Les contradictions et les paradoxes que connaît le domaine de la migration s’ajoutent au renforcement d’un discours sur la ville augmentant la peur de l’étranger. Les images données dans le contexte à titre illustratif montrent que certaines campagnes politiques n’aident pas à améliorer l’image de cet acteur urbain. Au contraire, on le voit représenté métaphoriquement sur les murs de la ville par un mouton noir, par des gants de voleurs de passeports, par une botte noire écrasant le territoire rouge à croix blanche. Ces traces d’un discours politique « mis en mots et en images » développent un rapport à la ville suscitant auprès de la population la peur de celui qui vient d’ailleurs et qui nuit à la sécurité de la ville, la rend dangereuse. Ceci augmente la stigmatisation et la catégorisation de certains quartiers « occupés par l’étranger ». Plusieurs empreintes de cet imaginaire collectif marquant le discours sont visibles à différentes échelles de l’espace urbain (politique, public, privé, virtuel).

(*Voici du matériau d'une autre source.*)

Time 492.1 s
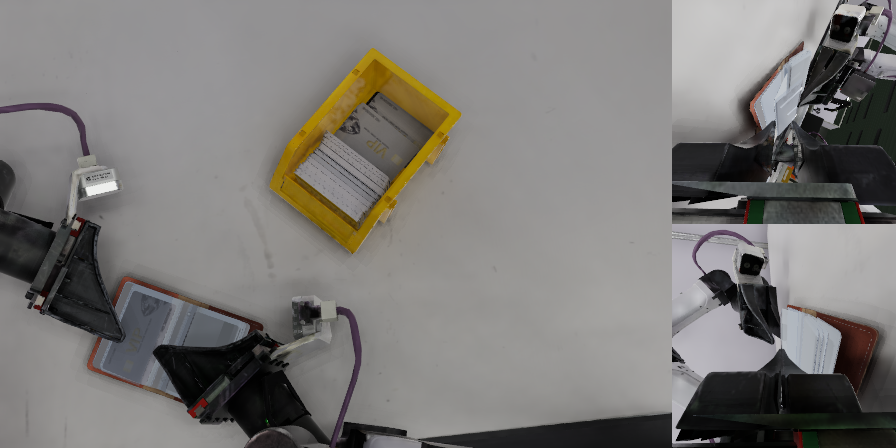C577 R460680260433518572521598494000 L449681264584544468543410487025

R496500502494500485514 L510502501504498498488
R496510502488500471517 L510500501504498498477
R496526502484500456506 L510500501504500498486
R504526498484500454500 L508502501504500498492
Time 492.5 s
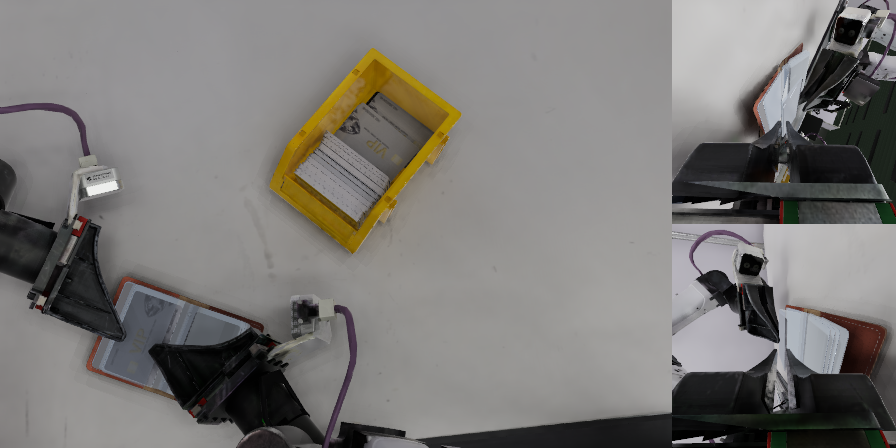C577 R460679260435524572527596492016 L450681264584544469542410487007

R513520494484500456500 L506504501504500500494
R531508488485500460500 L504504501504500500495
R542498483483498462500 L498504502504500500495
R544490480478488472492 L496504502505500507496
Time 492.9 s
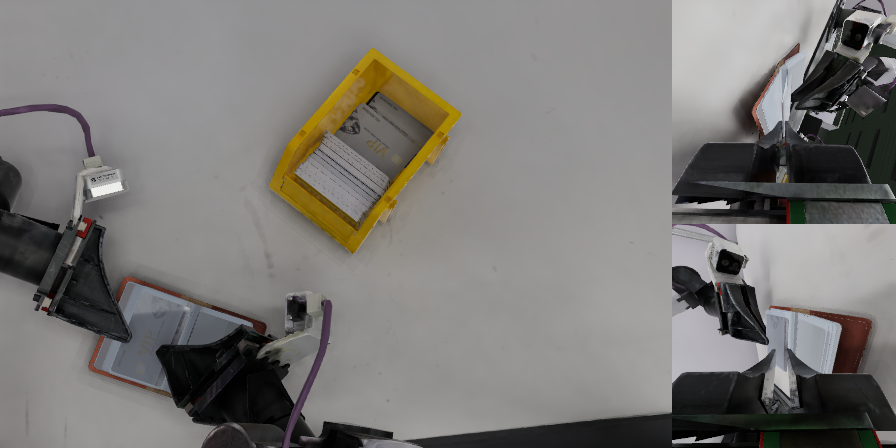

Ces discours et ces images ont été évoqués dans la définition de la problématique. Pour aller plus loin, nous souhaitons sortir d’une dynamique dichotomique et entrer davantage dans ce qu’Edgar Morin (1991) appelle, le paradigme de la complexité. Nous allons donc tenter de constituer un cadre théorique et méthodologique en partant du parcours individuel et de joindre, à l’autre bout de chaîne, des logiques des acteurs collectifs tout en identifiant les fonctions que prennent différents discours et pratiques langagières adoptées lors des interactions effectuées sur ce parcours et entre différents acteurs de la ville. Dès lors, nous nous intéressons à des questions de visibilité et de mise en mots des espaces institués ou des espaces inventés.